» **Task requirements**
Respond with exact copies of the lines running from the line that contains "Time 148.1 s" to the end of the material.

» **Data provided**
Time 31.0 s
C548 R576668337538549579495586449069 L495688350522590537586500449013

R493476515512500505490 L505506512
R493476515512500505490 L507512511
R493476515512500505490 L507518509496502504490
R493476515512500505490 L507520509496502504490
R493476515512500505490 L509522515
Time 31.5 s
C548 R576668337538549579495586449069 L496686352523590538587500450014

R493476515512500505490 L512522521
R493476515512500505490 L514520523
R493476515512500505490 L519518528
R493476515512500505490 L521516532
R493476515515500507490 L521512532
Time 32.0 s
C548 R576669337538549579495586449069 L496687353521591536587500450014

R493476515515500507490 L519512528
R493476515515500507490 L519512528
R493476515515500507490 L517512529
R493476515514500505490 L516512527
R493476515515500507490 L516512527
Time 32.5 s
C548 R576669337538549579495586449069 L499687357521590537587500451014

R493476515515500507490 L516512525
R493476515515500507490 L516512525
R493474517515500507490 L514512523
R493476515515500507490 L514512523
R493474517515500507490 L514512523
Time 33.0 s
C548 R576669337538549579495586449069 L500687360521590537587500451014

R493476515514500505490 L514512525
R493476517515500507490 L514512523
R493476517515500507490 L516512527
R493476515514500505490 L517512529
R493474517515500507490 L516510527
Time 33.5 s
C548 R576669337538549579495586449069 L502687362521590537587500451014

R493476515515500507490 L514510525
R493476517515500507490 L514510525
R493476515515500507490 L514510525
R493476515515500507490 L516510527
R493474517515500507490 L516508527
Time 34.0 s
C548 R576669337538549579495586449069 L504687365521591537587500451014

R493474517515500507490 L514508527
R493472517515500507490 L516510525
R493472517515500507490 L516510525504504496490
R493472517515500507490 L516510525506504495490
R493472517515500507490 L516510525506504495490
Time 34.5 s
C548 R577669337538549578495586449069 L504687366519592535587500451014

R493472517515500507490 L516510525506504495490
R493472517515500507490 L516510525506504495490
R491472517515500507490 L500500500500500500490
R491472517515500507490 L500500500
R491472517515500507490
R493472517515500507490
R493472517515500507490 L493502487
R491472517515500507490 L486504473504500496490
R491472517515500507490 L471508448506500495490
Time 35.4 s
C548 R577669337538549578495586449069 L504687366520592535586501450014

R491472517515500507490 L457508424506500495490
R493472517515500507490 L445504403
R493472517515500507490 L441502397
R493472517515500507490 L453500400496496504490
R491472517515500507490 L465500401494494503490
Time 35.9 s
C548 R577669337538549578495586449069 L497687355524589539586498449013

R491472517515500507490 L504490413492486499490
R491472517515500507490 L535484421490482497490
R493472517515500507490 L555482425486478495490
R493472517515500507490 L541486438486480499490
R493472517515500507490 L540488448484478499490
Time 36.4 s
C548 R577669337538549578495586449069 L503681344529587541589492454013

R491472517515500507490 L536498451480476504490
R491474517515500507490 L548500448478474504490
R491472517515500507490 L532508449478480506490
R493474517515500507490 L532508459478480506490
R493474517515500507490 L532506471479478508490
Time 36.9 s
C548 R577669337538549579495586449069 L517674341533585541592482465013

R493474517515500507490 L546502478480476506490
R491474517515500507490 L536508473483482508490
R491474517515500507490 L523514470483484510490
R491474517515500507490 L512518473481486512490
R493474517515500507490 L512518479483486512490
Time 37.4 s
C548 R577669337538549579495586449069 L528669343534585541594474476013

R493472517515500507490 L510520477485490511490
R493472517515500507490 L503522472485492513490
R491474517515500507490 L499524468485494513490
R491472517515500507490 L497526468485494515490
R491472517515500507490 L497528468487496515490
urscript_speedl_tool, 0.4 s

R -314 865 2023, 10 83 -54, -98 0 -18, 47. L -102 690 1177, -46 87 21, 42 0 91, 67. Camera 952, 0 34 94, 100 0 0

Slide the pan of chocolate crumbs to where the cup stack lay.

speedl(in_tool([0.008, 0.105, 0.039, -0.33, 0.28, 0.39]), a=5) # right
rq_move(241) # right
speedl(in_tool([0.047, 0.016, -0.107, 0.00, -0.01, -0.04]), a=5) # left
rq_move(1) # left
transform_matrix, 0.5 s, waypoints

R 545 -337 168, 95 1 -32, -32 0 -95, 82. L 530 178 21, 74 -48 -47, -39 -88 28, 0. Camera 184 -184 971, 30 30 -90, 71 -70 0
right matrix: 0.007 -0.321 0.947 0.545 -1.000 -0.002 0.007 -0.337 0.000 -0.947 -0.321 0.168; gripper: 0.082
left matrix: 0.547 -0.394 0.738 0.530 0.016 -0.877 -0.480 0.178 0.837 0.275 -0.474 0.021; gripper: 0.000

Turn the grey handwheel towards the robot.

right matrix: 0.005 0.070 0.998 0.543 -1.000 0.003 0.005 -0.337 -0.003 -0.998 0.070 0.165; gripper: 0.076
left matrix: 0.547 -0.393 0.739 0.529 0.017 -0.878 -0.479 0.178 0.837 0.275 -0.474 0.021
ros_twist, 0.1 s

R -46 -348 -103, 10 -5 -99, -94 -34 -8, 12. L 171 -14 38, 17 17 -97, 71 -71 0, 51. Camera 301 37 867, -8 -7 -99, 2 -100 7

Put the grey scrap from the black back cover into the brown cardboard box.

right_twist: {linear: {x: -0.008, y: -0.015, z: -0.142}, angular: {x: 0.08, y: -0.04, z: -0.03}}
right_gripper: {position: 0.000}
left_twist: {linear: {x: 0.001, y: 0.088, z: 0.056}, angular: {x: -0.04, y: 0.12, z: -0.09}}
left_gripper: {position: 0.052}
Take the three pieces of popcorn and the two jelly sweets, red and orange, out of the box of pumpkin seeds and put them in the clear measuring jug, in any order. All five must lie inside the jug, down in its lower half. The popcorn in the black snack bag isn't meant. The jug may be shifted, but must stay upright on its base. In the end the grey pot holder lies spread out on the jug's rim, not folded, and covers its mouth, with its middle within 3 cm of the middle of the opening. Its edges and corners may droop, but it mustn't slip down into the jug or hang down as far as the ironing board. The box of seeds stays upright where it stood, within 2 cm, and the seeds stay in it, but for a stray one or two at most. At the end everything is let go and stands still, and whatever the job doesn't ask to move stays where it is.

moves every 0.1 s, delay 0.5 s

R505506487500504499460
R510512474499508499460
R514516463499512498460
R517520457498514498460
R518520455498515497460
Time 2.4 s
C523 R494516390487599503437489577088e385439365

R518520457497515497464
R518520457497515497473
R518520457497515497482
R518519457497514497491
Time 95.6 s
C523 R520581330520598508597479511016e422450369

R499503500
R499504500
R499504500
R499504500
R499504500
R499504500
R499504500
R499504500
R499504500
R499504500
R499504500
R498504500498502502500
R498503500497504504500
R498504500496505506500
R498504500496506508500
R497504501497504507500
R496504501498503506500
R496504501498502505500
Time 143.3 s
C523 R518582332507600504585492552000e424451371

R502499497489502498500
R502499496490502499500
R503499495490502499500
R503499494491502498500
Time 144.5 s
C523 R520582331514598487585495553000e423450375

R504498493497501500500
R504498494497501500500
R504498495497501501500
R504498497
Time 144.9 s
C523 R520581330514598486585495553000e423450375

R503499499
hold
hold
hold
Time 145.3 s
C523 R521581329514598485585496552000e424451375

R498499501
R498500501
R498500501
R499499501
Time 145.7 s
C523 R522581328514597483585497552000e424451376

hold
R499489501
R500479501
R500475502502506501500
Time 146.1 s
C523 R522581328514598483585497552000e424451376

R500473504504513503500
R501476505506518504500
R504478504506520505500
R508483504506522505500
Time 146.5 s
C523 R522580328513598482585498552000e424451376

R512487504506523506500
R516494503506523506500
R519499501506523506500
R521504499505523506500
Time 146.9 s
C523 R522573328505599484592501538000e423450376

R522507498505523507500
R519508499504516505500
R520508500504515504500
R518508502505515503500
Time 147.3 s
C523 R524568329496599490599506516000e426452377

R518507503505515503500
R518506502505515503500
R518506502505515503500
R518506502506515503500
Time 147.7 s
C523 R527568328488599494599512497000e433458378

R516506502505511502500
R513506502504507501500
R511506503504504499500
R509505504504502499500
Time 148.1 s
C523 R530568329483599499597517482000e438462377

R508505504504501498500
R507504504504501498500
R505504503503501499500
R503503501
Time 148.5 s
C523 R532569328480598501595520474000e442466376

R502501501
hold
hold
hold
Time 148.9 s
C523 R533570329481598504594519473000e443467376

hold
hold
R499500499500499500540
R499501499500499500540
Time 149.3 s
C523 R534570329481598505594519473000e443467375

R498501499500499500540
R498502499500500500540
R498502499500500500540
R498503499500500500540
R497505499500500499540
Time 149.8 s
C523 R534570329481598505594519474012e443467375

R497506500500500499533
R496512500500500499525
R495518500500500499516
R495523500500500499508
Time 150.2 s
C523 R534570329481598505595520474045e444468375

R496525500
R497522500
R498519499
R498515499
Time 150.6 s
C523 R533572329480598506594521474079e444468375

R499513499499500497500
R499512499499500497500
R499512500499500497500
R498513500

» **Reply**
Time 148.1 s
C523 R530568329483599499597517482000e438462377

R508505504504501498500
R507504504504501498500
R505504503503501499500
R503503501
Time 148.5 s
C523 R532569328480598501595520474000e442466376

R502501501
hold
hold
hold
Time 148.9 s
C523 R533570329481598504594519473000e443467376

hold
hold
R499500499500499500540
R499501499500499500540
Time 149.3 s
C523 R534570329481598505594519473000e443467375

R498501499500499500540
R498502499500500500540
R498502499500500500540
R498503499500500500540
R497505499500500499540
Time 149.8 s
C523 R534570329481598505594519474012e443467375

R497506500500500499533
R496512500500500499525
R495518500500500499516
R495523500500500499508
Time 150.2 s
C523 R534570329481598505595520474045e444468375

R496525500
R497522500
R498519499
R498515499
Time 150.6 s
C523 R533572329480598506594521474079e444468375

R499513499499500497500
R499512499499500497500
R499512500499500497500
R498513500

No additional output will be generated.